What would we lose in a world without books?
“When young people are introduced to books themselves, they become very excited and enthusiastic.” (Azar Nafisi, Iranian bestselling author)
As Nafisi points out, reading not only helps us think, but also helps us to imagine our place in the world, and sympathise with others. It’s an antidote to intolerance that she believes is the solution to the malaise afflicting Americans, especially the younger generations. Reading provides a passport to the Republic of Imagination, a “country without borders accessible to anyone who opens a book”.
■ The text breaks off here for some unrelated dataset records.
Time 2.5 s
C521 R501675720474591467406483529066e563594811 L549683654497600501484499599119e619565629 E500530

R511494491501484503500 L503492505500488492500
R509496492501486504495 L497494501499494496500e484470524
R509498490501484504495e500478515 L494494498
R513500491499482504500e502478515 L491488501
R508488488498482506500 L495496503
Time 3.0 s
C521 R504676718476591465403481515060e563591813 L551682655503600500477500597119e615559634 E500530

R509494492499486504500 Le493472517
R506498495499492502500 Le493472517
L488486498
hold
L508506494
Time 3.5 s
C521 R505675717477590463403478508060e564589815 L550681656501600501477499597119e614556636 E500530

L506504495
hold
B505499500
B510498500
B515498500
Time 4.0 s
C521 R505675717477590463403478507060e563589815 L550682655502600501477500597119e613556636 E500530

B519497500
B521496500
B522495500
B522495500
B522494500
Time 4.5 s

A former lecturer at the Tehran University, Azar Nafisi’s bestselling novel Reading Lolita in Tehran has been translated into more than 30 languages. She has since written, “The Republic of the Imagination”. She encourages parents to think about the benefits of books and the impact of the imagination on our wellbeing and on our emotional intelligence: “If we are preparing our children to face and confront life then we have to teach them to see and confront and imagine life at its best and its worst. That is one of the things that imagination does for us.” She also believes that the iPhone and iPad generation does not provide sufficient meaning or passion in young people’s lives. “When young people are introduced to books themselves, they become very excited and enthusiastic.” Books, she believes, satisfies their hunger for passion and for meaning in a way that technological gadgets can never do. (See, “Passport to a better world”, Andrew Purcell, The Age, 27/6/15.)
So perhaps even from a selfish perspective, as parents wishing to protect the heart and soul of the family, a little reading goes a long way.